What version of collector/language SDK version did you use? Version: Custom layer-collector/0.8.0 + datadogexporter from v0.103.0

What language layer did you use? Config: None. It is a custom runtime that includes the binary in extensions.

Additional context Here is my configuration file:

receivers:
  otlp:
    protocols:
      grpc:
        endpoint: "127.0.0.1:4317"
  hostmetrics:
    collection_interval: 60s
    scrapers:
      paging:
        metrics:
          system.paging.utilization:
            enabled: true
      cpu:
        metrics:
          system.cpu.utilization:
            enabled: true
      disk:
      filesystem:
        metrics:
          system.filesystem.utilization:
            enabled: true
      load:
      memory:
      network:
      processes:

exporters:
  datadog:
    api:
      key: ${secretsmanager:infrastructure/datadog_api_key}
    sending_queue:
      enabled: false
    tls:
      insecure: true
      insecure_skip_verify: true

connectors:
  datadog/connector:
      
processors:
  resourcedetection:
    detectors: ["lambda", "system"]
    system:
      hostname_sources: ["os"]
  transform:
    log_statements:
      - context: resource
        statements:
          - delete_key(attributes, "service.version")
          - set(attributes["service"], attributes["service.name"])
          - delete_key(attributes, "service.name")
      - context: log
        statements:
          - set(body, attributes["exception.message"]) where attributes["exception.message"] != nil
          - set(attributes["error.stack"], attributes["exception.stacktrace"]) where attributes["exception.stacktrace"] != nil
          - set(attributes["error.message"], attributes["exception.message"]) where attributes["exception.message"] != nil
          - set(attributes["error.kind"], attributes["exception.kind"]) where attributes["exception.kind"] != nil
service:
  telemetry:
    logs:
      level: "debug"
  pipelines:
    traces:
      receivers: [otlp]
      processors: [resourcedetection]
      exporters: [datadog/connector]
    traces/2:
      receivers: [datadog/connector]
      exporters: [datadog]
    metrics:
      receivers: [hostmetrics, otlp]
      processors: [resourcedetection]
      exporters: [datadog]
    logs:
      receivers: [otlp]
      processors: [resourcedetection, transform]
      exporters: [datadog]

Enabling/disabling sending_queue does not seem to do anything to prevent the errors. I did noticed that if I hit the service continuously some traces do get sent, but only a few.

What I discarded as potential solutions:

  1. Connectivity issues. DataDog has an API Key validation API calls that succeeds. If the service is hit constantly some traces get thru.

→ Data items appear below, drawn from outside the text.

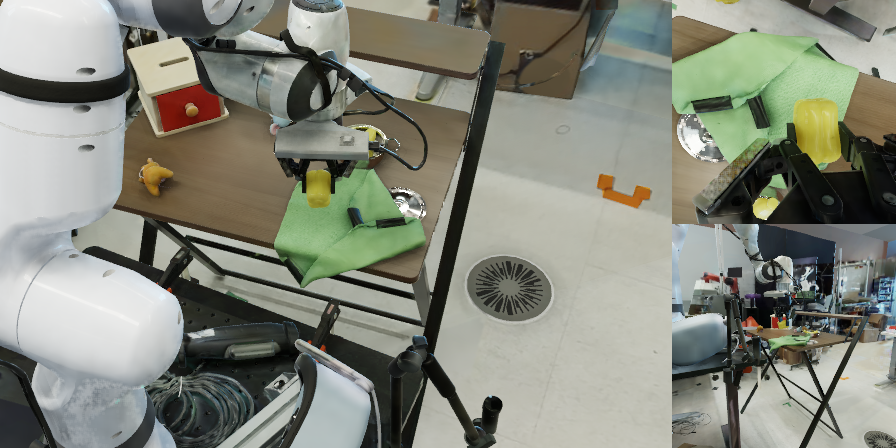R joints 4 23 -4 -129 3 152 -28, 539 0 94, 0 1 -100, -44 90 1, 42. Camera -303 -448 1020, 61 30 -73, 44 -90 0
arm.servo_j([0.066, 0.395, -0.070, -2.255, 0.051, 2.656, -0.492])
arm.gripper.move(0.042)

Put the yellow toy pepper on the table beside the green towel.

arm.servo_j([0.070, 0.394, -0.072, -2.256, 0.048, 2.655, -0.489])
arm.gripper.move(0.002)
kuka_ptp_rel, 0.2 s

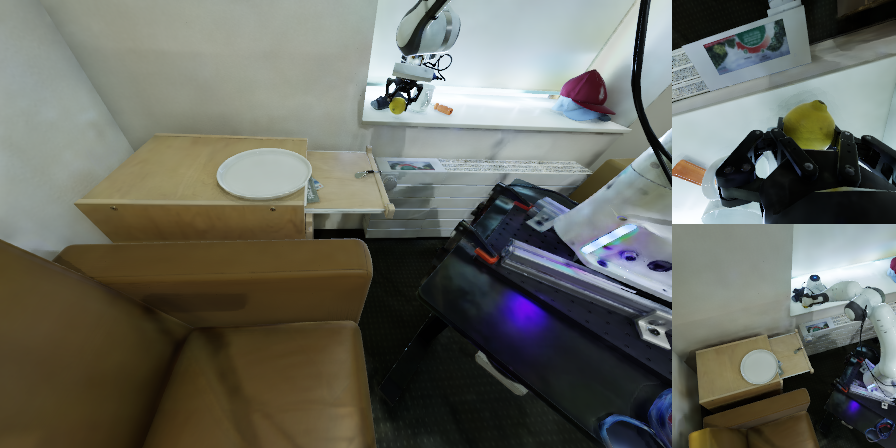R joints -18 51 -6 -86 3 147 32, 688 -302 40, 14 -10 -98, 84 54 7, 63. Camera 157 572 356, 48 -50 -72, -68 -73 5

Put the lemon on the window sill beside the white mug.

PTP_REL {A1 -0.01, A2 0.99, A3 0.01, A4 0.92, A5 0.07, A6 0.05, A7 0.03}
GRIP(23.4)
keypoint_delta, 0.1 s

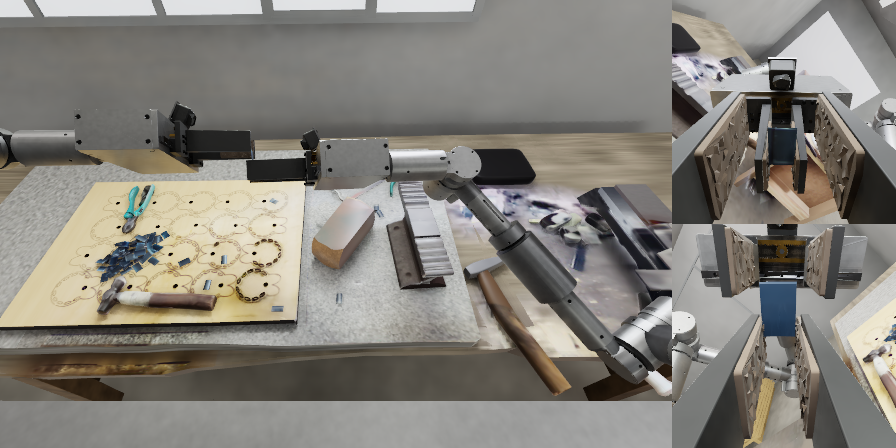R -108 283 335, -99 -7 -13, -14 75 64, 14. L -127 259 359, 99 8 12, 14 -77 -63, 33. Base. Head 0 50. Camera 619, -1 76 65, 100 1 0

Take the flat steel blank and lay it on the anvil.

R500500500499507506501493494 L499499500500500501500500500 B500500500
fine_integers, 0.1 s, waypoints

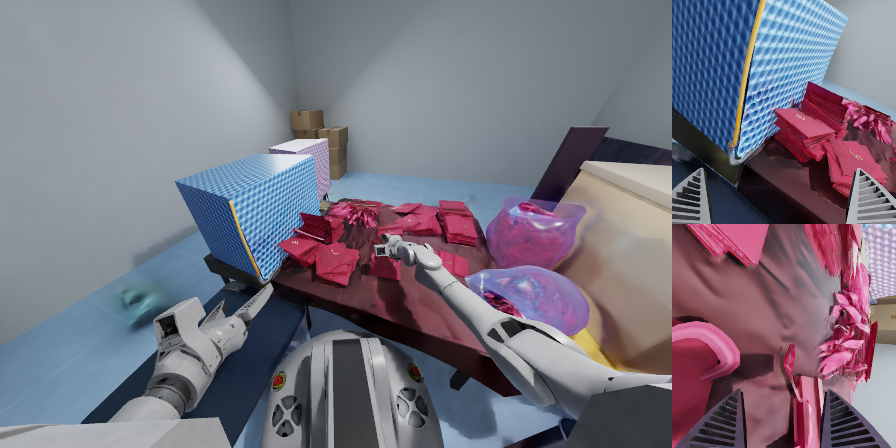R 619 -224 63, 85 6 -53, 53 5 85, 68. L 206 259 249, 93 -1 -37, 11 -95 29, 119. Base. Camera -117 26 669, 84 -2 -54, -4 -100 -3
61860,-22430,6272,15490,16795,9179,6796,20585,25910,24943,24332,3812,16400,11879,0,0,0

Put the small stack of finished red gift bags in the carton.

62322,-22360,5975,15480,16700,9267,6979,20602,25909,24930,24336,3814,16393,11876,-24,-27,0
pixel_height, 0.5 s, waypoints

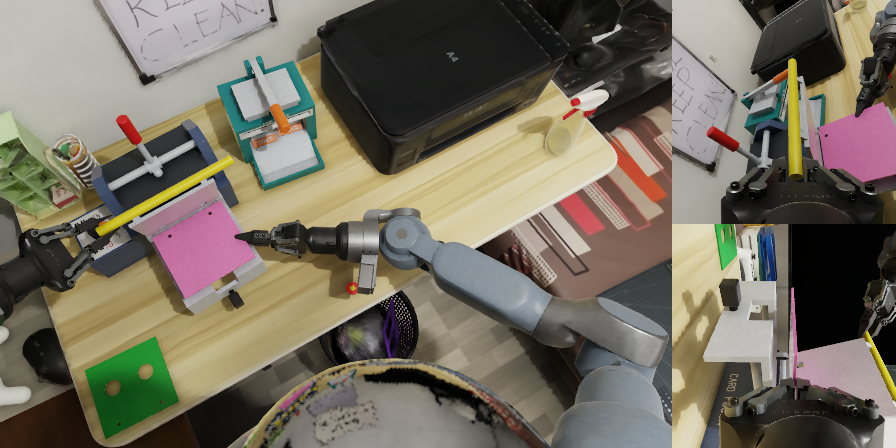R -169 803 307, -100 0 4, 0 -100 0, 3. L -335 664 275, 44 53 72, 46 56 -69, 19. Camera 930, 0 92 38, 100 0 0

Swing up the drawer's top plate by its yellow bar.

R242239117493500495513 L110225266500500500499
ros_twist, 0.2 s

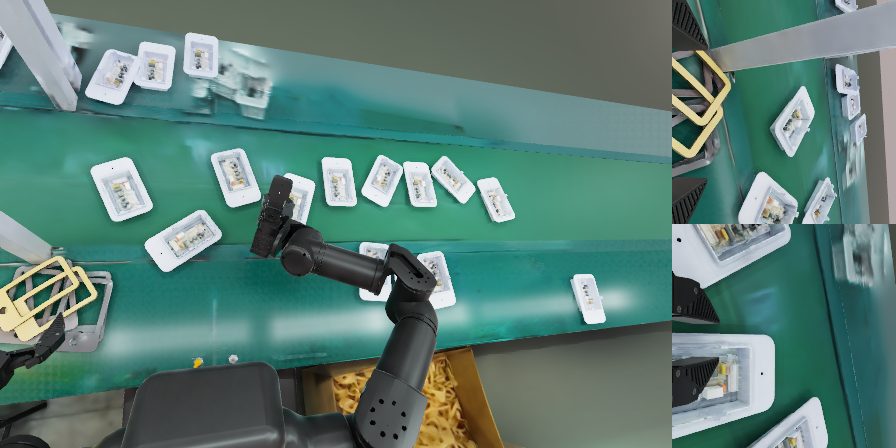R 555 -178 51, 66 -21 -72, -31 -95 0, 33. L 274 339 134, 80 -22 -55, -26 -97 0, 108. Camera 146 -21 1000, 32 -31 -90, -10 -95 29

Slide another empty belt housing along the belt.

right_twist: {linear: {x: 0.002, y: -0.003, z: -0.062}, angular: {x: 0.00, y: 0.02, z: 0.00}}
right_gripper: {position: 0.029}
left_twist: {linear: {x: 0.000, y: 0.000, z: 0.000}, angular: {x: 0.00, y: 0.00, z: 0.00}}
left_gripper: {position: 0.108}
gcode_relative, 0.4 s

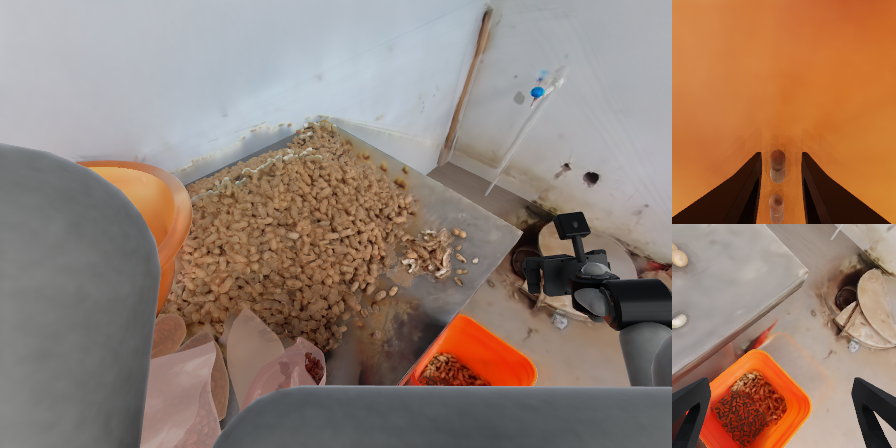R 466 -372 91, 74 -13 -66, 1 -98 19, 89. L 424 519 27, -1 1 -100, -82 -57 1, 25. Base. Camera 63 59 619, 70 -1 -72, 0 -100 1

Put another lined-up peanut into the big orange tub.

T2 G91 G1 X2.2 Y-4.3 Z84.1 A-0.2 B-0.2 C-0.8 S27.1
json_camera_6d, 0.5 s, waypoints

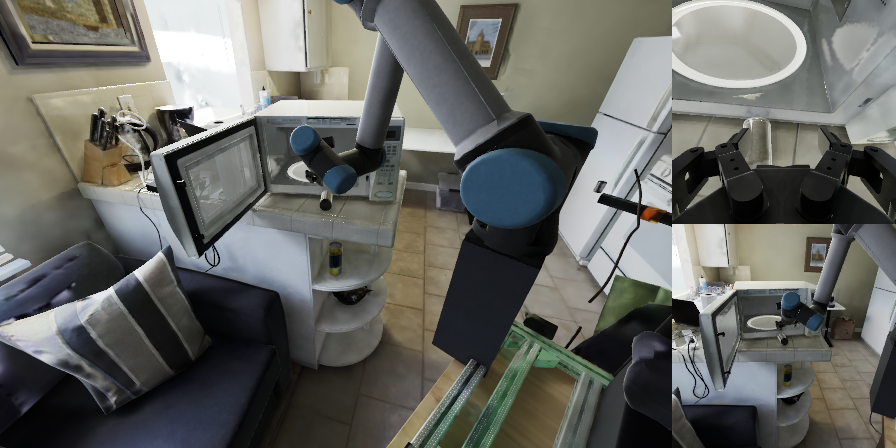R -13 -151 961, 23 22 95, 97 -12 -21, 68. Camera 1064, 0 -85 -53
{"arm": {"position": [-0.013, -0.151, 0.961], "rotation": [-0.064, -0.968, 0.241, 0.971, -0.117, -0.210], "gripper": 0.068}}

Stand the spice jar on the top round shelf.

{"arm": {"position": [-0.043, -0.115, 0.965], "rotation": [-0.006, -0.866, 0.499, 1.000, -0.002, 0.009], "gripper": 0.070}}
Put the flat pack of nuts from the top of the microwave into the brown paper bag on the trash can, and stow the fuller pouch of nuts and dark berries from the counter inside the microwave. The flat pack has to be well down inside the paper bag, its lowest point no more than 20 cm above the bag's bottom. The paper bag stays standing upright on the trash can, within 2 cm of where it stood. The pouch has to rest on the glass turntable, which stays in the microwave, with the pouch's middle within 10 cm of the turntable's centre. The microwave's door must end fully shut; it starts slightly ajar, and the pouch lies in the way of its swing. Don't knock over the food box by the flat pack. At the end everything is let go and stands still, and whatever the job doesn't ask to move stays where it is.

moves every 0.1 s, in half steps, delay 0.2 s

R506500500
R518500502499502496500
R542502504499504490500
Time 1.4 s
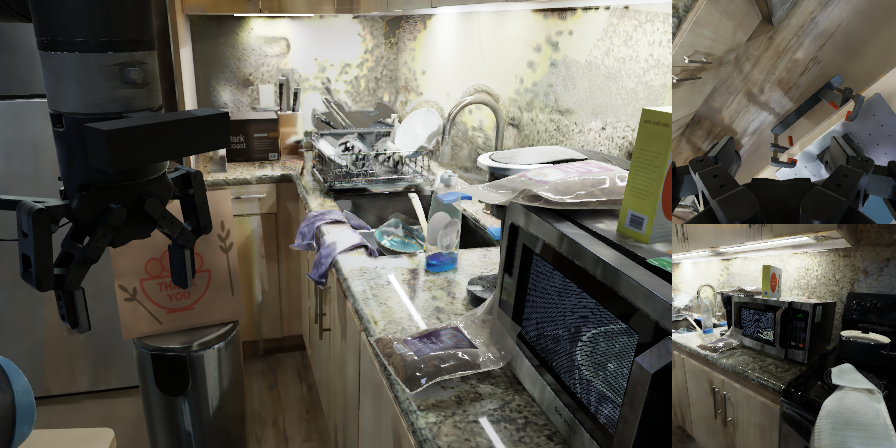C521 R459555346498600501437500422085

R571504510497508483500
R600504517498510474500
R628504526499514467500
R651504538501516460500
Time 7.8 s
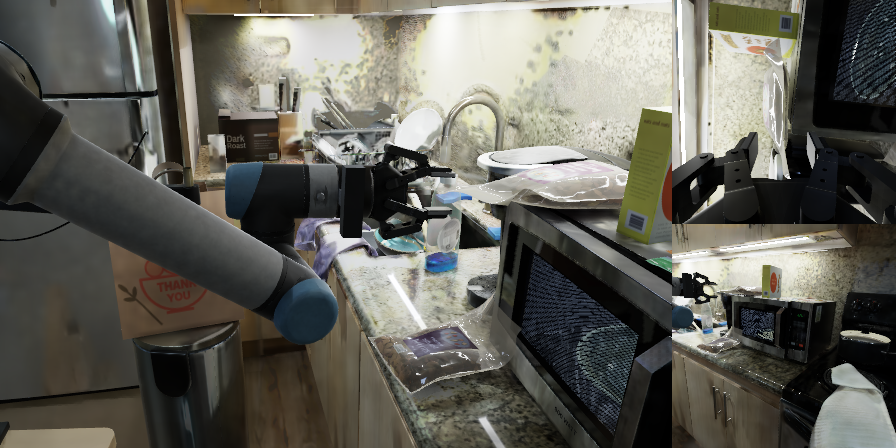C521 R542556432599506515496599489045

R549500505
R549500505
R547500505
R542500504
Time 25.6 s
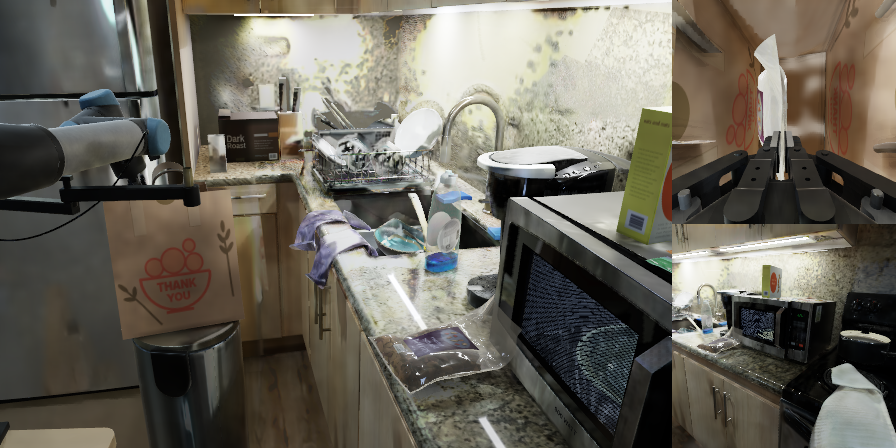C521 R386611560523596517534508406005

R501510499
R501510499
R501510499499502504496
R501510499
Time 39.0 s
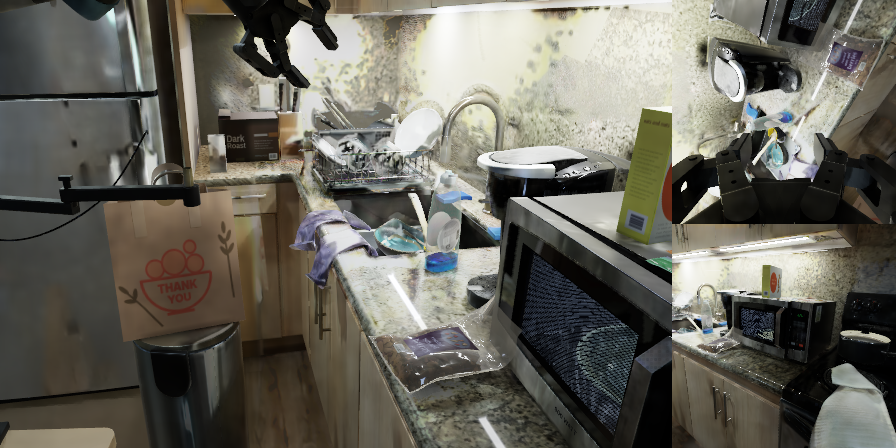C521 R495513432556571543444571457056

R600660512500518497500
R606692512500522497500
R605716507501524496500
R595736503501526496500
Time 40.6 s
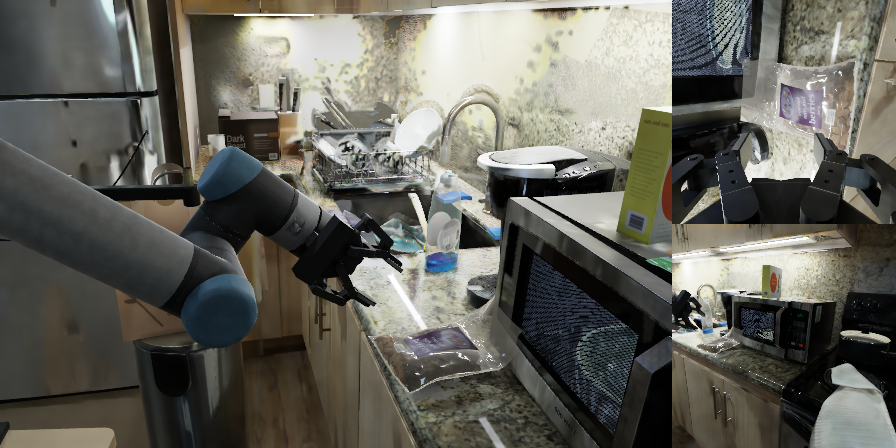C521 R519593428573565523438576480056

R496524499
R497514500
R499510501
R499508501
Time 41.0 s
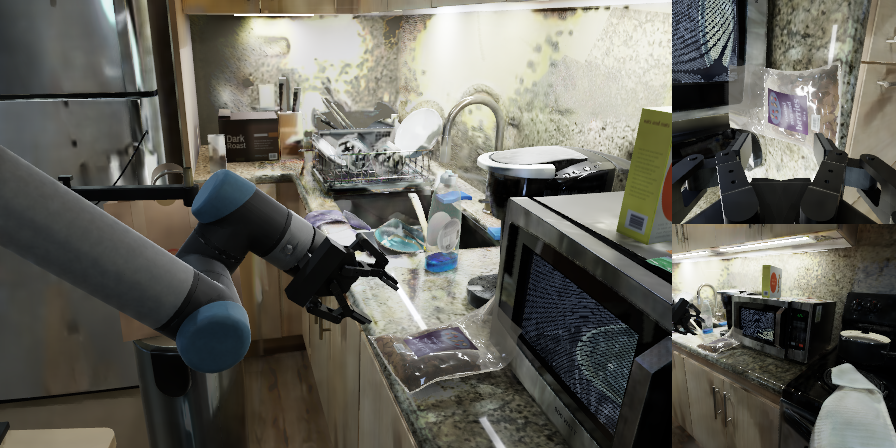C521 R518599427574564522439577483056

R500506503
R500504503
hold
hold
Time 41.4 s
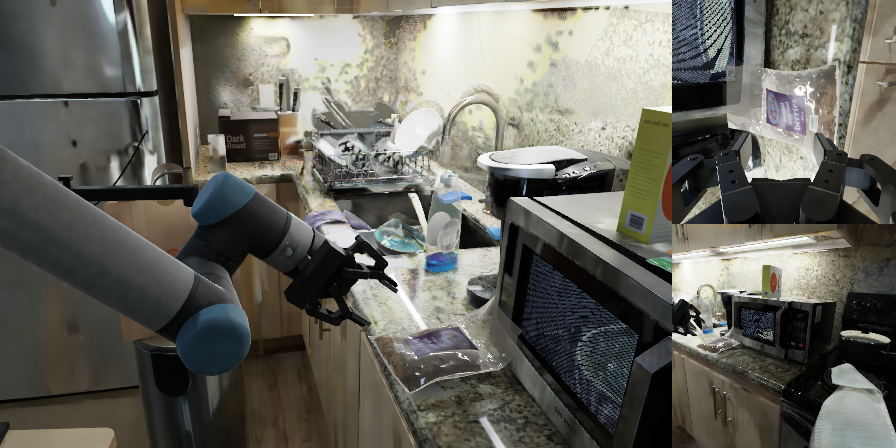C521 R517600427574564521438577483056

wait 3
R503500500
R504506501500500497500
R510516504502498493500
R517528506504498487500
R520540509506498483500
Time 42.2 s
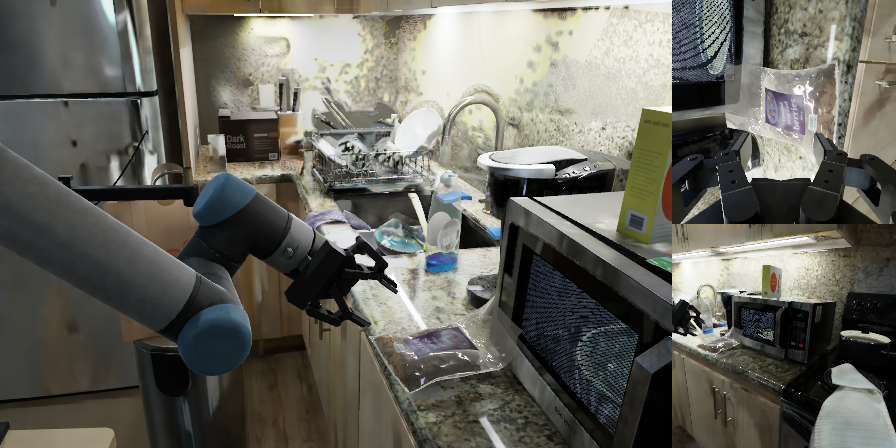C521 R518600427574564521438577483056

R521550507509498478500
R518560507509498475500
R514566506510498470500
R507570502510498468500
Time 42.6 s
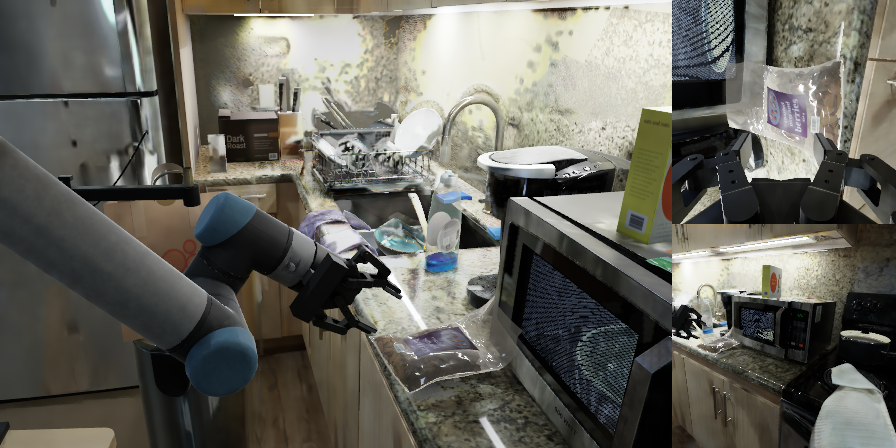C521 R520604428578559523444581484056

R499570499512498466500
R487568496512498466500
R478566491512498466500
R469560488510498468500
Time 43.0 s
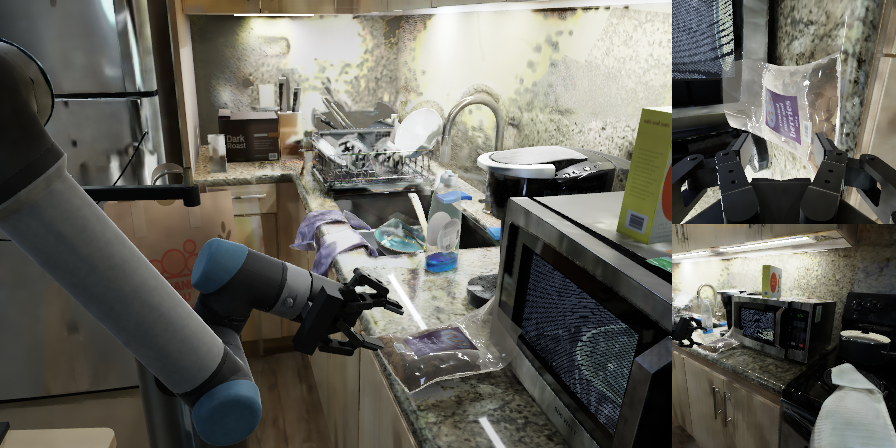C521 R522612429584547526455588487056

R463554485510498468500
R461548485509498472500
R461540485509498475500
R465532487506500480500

3miliano avatar Jun 29 '24 20:06 3miliano

Any reason you're not using the batch processor? That would probably help.

tylerbenson avatar Jul 11 '24 22:07 tylerbenson

@3miliano I think it is because of container freeze right after invocation complete and with those configs you have shared, collector is not aware of Lambda lifecycle. So as @tylerbenson suggested, using batch processor (so it will activate decouple processor by default) right before Datadog exported should resolve your problem.

serkan-ozal avatar Aug 28 '24 22:08 serkan-ozal

@serkan-ozal we are in a similar situation where we see ClientTimeouts very very often, especially with cold starts. If I run a perf test with many threads pounding my lambda, I do not observe this behavior.

We have tested against v0.91 and also v 0.119

receivers:
  otlp:
    protocols:
      grpc:
        endpoint: "localhost:4317"
      http:
        endpoint: "localhost:4318"
 
 
exporters:
  debug:
    verbosity: detailed
  otlphttp:
    endpoint: https://enterprise.x.com:1234
    retry_on_failure:
      initial_interval: ${env:ENT_OTEL_INITIAL_INTERVAL}
      max_interval: ${env:ENT_OTEL_MAX_INTERVAL}
      max_elapsed_time: ${env:ENT_OTEL_MAX_ELAPSED_TIME}
    timeout: ${env:ENT_OTEL_TRANSPORT_TIMEOUT}
    sending_queue:
      queue_size: 5000
 
processors:
  decouple:
    max_queue_size: 5000
 
service:
  pipelines:
    traces:
      receivers: [otlp]
      exporters: [debug, otlphttp]
      processors: [decouple]
    metrics:
      receivers: [otlp]
      exporters: [debug, otlphttp]
      processors: [decouple]

We are on AWS cloud, the gateway is behind an ALB and tried we running a telnet client from the lambda to our ALB; that came back very quickly, < 40ms but this otlphttp exporter fails even at 100ms or higher. At 2000ms, it always works.

Seeking suggestions.

bhaskarbanerjee avatar Mar 21 '25 19:03 bhaskarbanerjee

Hi @bhaskarbanerjee,

I am a little bit lost here. Are you saying that otlphttp exporter works without any issue when its timeout is set to 2000 ms, but fails with timeout if its timeout limit set to 100 ms?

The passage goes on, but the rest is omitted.